Il existe enfin les lieux de drague homosexuelle masculine, dans
lesquels on trouve de jeunes migrants qui négocient du sexe tarifé – à
Genève, il s’agit probablement d’une centaine de personnes.
Bien entendu, ces chiffres sont des approximations puisqu’une
partie du sexe tarifé échappe à toute visibilité – non contrôlée, non
annoncée, non reconnue, parfois furtive et occasionnelle. Les lieux
d’aide et de conseil reçoivent prioritairement des femmes en difficulté
ou désireuses de promouvoir la reconnaissance et la visibilité du sexe
tarifé. La police ne contrôle que partiellement, et dans une proportion
inconnue, les abus et délits d’exploitation sexuelle – contrainte, incitation et appropriation des gains de la prostitution. De plus, il existe
des services de sexe tarifé qui déguisent leurs offres sous des vocables
situés à la frontière de la prostitution, et dont on ignore l’ampleur.
Permis de séjour et droit de travailler
Les migrantes sont omniprésentes dans tous les secteurs du commerce du sexe et dans une proportion qui ne cesse d’augmenter.
La possibilité d’exercer légalement la prostitution en Suisse est
réservée aux personnes de nationalité suisse ou bénéficiant d’un permis de séjour à long terme. Cette limitation qui pèse sur le sort des
migrantes est justifiée par le fait que la prostitution n’est légalement
possible que comme une activité indépendante, donc réservée aux
Suisses.
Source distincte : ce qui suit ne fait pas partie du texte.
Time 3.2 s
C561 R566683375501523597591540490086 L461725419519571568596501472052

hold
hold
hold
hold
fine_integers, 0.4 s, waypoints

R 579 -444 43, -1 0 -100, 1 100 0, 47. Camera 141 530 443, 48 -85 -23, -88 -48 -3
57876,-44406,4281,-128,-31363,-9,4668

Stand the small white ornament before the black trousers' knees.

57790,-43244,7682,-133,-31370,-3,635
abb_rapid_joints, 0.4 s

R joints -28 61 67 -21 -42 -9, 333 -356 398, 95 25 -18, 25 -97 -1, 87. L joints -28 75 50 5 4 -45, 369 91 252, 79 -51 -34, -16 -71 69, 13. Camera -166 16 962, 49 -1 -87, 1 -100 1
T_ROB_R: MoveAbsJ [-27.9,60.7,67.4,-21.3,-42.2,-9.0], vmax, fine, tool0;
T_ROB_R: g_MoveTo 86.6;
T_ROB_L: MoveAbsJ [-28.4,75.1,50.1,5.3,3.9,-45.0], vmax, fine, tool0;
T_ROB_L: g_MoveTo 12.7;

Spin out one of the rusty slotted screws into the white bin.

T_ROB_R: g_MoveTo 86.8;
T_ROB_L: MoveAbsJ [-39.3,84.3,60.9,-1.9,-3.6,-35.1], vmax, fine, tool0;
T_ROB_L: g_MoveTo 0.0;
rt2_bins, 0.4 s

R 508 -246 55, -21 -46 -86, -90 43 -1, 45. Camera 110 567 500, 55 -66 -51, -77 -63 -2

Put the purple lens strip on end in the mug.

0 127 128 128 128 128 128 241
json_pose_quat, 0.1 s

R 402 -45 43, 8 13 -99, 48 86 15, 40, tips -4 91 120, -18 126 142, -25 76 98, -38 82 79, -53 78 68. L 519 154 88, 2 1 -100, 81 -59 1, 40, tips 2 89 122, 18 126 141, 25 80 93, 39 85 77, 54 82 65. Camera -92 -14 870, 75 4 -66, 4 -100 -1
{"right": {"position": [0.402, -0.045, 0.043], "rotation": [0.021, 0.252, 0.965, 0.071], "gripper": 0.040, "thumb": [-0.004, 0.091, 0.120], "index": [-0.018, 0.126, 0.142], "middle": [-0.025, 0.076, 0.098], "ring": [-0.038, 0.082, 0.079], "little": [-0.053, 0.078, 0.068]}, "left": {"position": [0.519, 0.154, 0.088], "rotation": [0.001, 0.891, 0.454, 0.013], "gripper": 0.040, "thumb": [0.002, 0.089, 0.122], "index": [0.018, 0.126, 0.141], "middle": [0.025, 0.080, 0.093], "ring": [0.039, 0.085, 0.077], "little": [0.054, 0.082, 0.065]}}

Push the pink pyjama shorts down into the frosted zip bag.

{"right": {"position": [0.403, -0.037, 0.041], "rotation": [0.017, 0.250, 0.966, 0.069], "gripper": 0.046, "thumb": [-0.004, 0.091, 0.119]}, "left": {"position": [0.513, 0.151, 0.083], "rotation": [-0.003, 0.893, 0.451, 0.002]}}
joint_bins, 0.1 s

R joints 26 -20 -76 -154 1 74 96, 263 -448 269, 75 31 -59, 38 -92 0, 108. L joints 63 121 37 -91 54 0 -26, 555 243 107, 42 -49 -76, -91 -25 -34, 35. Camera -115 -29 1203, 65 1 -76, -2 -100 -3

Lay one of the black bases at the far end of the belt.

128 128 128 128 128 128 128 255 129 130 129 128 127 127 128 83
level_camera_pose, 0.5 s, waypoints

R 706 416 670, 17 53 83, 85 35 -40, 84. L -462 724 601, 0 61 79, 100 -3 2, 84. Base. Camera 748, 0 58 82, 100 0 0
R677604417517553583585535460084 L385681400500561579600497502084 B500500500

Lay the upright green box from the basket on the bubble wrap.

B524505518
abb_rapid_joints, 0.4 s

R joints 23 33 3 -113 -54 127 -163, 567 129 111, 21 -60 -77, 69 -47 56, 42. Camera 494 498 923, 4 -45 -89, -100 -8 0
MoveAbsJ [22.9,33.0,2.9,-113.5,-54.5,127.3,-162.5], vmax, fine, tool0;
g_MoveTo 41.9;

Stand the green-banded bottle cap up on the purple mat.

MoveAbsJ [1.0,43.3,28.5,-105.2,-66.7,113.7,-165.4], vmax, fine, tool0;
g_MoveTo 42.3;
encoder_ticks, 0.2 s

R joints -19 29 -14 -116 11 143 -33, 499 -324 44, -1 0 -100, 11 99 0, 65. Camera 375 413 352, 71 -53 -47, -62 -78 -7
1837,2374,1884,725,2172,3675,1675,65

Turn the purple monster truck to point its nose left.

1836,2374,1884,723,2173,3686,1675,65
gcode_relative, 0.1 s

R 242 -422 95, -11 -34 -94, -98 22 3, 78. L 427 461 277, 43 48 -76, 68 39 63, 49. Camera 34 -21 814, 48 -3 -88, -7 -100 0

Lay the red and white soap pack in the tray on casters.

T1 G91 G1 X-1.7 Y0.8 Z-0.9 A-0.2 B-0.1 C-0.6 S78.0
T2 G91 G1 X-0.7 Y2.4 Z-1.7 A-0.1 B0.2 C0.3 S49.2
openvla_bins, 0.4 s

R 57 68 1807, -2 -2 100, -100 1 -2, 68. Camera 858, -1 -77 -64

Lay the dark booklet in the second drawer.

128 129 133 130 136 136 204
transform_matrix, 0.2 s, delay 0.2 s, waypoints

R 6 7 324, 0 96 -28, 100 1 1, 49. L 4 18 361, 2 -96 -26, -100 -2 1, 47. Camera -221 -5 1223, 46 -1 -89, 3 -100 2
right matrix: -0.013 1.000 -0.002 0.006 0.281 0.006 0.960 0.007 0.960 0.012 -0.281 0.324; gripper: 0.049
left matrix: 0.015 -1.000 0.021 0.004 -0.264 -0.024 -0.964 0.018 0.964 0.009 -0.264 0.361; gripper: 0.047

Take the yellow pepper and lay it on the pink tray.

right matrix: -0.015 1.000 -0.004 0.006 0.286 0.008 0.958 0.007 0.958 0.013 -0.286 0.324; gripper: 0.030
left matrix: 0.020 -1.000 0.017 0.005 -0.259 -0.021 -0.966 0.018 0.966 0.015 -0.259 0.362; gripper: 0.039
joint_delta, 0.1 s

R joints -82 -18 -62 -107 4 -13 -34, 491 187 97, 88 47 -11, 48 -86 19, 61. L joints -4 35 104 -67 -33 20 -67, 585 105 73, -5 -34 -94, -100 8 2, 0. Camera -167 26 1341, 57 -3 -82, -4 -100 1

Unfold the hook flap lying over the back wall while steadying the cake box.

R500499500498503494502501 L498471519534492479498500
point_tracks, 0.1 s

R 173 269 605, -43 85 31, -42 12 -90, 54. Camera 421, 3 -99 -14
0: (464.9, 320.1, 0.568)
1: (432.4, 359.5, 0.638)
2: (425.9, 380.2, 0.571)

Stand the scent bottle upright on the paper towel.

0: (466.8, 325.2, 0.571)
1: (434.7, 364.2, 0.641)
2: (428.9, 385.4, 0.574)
Cette situation est en train de changer pour les résident-e-s
UE, qui pourront dès 2004 obtenir des autorisations d’activité indépendante.
On sait que la réglementation du séjour des étrangers en Suisse
est très restrictive, et que la tendance dominante est de fermer l’accès
à l’emploi de toutes les populations « extra-européennes».
L’afflux de migrantes sur le marché du sexe se fait donc en grande
partie dans la mouvance migratoire des personnes sans autorisation
de séjour qui parviennent à se placer dans certains secteurs d’activités.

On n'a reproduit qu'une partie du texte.